Model	AIME 2024 (pass@1)	MATH-500 (pass@1)	GPQA Diamond	LiveCodeBench	CodeForces
Claude-3.5-Sonnet-1022	16.0	78.3	65.0	38.9	717
OpenAI o1-1217	79.2	96.4	75.7	63.4	2061
OpenAI o1-mini	63.6	90.0	60.0	53.8	1820
OpenAI GPT-4o-0513	9.3	74.6	49.9	32.9	759
QwQ-32B-Preview	44.0	90.6	54.5	41.9	1316
DeepSeek R1	79.8	97.3	71.5	65.9	2209
LLuMi Think 70B	69.3	94.1	64.8	56.9	1603

Note on Benchmark Results: Due to hardware limitations, full-scale benchmark tests could not be performed, and the results may vary. We remain fully transparent about these constraints and are actively working towards securing the necessary resources to conduct comprehensive evaluations in the near future.

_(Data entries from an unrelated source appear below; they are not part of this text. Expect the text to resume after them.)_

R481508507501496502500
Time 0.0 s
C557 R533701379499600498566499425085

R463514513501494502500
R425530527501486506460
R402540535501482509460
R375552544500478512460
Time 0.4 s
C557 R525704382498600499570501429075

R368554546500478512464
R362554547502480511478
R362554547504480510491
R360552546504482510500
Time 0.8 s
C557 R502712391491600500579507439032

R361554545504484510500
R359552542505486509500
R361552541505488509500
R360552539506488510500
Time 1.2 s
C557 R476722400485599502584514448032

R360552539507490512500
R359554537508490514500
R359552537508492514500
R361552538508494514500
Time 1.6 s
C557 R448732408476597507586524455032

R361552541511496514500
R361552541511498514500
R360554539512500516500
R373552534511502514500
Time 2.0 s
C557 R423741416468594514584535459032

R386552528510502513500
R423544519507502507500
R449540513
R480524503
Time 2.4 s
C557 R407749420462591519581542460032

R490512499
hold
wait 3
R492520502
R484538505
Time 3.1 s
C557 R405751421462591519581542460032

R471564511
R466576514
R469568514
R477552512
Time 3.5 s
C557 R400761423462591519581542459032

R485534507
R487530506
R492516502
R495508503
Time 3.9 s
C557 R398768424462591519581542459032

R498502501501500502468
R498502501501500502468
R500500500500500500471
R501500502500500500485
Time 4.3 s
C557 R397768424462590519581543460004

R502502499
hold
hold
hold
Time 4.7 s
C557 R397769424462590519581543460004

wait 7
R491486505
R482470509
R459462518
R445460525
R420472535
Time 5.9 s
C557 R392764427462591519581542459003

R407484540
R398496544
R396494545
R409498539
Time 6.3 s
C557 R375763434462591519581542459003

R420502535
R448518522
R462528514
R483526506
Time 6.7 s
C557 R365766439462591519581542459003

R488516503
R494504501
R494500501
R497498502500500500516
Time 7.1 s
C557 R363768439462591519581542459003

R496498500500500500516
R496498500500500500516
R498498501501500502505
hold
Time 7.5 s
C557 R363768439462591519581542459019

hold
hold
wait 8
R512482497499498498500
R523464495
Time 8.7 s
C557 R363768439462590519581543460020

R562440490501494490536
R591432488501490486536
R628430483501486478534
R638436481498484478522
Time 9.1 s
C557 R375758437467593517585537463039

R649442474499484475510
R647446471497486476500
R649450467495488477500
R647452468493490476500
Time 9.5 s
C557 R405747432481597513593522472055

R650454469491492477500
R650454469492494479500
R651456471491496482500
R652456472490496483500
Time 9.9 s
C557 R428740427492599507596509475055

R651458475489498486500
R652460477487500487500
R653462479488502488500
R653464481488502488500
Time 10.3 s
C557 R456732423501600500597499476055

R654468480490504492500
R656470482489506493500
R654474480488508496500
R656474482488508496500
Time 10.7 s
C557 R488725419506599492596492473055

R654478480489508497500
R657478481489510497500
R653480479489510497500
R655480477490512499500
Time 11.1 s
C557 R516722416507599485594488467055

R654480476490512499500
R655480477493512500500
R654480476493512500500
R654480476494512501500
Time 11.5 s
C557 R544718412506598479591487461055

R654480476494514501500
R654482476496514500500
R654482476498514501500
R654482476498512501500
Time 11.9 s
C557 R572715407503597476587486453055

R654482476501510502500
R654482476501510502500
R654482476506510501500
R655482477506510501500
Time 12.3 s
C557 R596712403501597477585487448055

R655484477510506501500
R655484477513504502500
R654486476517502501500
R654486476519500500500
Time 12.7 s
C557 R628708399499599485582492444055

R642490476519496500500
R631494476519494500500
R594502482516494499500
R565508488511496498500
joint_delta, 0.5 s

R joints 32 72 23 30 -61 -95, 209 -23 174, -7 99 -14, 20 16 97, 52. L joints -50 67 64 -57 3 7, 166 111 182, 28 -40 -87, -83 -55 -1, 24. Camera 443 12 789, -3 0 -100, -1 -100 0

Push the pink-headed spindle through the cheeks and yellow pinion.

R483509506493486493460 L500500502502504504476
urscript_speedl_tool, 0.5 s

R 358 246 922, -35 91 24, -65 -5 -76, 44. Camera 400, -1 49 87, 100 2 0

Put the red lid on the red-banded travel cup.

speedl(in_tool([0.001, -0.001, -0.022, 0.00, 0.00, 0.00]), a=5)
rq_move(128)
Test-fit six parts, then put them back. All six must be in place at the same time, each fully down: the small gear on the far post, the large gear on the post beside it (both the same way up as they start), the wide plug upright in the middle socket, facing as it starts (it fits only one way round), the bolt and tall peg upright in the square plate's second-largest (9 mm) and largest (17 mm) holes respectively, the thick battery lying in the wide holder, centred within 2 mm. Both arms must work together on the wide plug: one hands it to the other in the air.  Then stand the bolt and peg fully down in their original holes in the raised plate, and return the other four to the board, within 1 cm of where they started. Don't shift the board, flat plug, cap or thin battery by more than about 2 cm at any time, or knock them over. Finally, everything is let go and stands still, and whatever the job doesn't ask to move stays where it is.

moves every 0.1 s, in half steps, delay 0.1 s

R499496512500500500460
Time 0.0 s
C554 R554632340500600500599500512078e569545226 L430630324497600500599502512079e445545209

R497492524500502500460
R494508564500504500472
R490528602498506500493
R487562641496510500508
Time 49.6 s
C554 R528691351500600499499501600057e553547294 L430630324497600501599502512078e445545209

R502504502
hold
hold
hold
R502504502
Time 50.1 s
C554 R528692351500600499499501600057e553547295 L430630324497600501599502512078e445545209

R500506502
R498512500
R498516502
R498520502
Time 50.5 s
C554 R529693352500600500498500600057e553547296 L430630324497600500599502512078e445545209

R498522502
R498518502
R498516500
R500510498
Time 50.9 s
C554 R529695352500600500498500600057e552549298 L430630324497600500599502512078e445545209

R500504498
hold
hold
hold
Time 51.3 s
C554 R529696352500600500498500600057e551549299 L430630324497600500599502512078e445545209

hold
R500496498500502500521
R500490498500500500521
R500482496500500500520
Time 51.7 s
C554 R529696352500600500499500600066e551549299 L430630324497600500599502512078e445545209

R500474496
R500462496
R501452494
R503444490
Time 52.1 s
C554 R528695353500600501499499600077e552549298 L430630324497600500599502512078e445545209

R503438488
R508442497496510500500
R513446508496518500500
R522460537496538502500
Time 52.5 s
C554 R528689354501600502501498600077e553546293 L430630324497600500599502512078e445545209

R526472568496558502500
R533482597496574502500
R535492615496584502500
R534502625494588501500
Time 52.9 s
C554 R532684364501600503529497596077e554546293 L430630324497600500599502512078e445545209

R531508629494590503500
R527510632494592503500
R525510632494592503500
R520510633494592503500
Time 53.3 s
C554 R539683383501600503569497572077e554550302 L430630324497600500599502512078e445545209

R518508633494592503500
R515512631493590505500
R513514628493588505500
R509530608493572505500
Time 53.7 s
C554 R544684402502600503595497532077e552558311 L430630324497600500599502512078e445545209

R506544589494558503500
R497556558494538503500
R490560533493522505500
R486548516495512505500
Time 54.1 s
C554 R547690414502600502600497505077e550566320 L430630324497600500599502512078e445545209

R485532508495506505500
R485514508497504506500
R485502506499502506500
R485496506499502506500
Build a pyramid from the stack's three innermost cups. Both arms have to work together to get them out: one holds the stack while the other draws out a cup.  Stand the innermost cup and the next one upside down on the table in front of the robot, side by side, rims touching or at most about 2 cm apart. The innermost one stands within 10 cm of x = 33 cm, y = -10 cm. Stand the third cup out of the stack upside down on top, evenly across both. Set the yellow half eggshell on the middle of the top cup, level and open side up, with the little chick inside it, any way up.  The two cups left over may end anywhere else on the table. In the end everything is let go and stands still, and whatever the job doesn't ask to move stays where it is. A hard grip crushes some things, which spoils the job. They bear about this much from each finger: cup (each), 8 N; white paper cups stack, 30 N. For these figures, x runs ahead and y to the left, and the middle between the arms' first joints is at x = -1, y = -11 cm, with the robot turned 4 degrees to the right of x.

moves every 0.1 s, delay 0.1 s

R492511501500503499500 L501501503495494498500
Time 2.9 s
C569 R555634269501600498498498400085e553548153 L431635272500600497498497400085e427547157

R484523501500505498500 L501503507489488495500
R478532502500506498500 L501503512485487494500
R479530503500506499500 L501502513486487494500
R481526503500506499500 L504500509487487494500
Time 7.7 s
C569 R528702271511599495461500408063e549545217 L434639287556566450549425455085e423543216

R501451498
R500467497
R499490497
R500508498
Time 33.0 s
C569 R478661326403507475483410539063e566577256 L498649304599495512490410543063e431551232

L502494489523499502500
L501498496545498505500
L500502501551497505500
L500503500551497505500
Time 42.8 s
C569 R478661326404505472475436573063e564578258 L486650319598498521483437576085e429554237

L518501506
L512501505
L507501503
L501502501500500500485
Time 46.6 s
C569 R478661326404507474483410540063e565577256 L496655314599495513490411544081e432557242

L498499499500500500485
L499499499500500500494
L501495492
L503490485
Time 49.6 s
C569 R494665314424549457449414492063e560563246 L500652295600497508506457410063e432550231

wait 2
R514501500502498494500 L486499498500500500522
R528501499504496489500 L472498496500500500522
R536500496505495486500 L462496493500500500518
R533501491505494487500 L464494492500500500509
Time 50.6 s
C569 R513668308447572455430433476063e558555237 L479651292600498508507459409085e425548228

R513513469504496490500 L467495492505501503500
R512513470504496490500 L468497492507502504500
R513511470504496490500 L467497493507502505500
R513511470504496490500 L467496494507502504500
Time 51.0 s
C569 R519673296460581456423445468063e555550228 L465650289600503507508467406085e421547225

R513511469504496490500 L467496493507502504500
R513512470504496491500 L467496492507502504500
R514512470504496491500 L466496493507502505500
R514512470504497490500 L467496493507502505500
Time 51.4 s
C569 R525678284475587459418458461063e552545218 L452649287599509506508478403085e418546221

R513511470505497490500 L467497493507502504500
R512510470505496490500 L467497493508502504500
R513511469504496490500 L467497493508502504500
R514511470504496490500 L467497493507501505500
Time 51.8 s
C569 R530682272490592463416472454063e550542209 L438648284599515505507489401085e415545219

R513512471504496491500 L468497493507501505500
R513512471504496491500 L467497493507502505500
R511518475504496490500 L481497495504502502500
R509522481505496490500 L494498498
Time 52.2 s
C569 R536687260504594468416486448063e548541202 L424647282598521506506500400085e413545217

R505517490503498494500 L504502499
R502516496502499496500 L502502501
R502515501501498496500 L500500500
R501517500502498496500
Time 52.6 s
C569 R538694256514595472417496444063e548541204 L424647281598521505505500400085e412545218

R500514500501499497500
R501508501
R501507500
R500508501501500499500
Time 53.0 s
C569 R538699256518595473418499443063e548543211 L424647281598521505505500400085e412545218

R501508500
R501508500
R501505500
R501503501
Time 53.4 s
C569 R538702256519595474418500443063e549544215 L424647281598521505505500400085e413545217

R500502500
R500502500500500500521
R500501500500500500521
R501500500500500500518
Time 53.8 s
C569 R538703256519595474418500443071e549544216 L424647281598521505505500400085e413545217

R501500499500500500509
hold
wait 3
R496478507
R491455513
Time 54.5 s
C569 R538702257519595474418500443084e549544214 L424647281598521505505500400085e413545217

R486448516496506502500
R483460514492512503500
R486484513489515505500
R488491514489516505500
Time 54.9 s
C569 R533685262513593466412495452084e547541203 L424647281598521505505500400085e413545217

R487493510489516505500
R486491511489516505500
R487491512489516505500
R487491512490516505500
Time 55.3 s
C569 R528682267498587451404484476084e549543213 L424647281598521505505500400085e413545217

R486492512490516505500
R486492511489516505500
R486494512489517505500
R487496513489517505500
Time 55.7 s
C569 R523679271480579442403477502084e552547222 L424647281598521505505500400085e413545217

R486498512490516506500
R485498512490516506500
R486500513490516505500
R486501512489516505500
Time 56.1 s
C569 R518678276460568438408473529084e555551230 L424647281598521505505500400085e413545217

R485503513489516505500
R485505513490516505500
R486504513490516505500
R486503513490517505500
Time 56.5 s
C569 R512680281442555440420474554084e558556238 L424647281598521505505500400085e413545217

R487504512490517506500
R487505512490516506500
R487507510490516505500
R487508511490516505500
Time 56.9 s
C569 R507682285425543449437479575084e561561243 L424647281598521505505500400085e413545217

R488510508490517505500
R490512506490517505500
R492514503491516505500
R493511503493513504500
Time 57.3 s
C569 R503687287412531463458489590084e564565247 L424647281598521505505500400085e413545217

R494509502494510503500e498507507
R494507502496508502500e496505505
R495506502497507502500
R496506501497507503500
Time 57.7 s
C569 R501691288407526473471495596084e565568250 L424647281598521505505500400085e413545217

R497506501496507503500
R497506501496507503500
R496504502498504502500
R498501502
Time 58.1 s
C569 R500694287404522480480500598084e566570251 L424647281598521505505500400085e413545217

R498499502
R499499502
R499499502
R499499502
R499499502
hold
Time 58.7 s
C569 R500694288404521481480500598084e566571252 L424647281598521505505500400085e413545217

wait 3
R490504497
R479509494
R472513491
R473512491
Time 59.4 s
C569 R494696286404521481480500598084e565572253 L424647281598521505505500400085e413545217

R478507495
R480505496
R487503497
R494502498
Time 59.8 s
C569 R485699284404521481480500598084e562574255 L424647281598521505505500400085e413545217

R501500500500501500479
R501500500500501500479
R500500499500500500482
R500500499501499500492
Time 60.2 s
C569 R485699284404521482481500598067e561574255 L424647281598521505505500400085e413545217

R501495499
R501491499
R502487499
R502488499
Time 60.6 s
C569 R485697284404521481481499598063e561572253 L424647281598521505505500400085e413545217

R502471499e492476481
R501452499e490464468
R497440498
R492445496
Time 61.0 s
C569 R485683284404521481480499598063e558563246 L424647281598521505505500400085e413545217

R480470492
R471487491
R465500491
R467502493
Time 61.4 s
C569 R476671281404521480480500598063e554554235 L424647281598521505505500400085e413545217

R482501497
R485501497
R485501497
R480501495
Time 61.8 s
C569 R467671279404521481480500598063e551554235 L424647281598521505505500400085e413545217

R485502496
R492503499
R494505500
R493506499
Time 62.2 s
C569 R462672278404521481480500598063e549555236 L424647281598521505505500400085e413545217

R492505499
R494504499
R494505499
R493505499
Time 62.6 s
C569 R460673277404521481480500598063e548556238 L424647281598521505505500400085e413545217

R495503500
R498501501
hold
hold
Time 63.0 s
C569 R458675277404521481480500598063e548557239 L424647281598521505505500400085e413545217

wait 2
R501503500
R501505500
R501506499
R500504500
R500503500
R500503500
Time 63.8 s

8. Responsibility & Safety

At LLuMi, we are committed to promoting responsible and ethical use of our technology. We recognize that large language models carry inherent risks and potential for misuse, and we have taken several measures to mitigate these challenges:

Bias Mitigation:We have implemented various strategies during training to minimize biases in model outputs. However, users should be aware that, despite these efforts, occasional biases or unintended outputs may still occur.
Usage Guidelines:LLuMi is designed for research and responsible deployment. We strongly encourage users to adhere to ethical guidelines, applicable laws, and best practices when using the model. Generating harmful, misleading, or offensive content is strictly prohibited.
Safety Measures:Users deploying LLuMi in real-world applications should implement additional safety filters and monitoring mechanisms. We recommend regular audits and evaluations to ensure that the model's outputs remain within acceptable ethical boundaries.
Community Engagement:We invite the community to provide feedback on any safety or ethical issues encountered during usage. This collaborative approach is vital for continuously refining the model and addressing potential risks.
Transparency and Accountability:By open-sourcing LLuMi, we aim to foster transparency and accountability. We commit to ongoing research and updates focused on improving the model's safety and ethical performance.

By using LLuMi, you agree to follow these guidelines and contribute to a safer, more responsible AI ecosystem.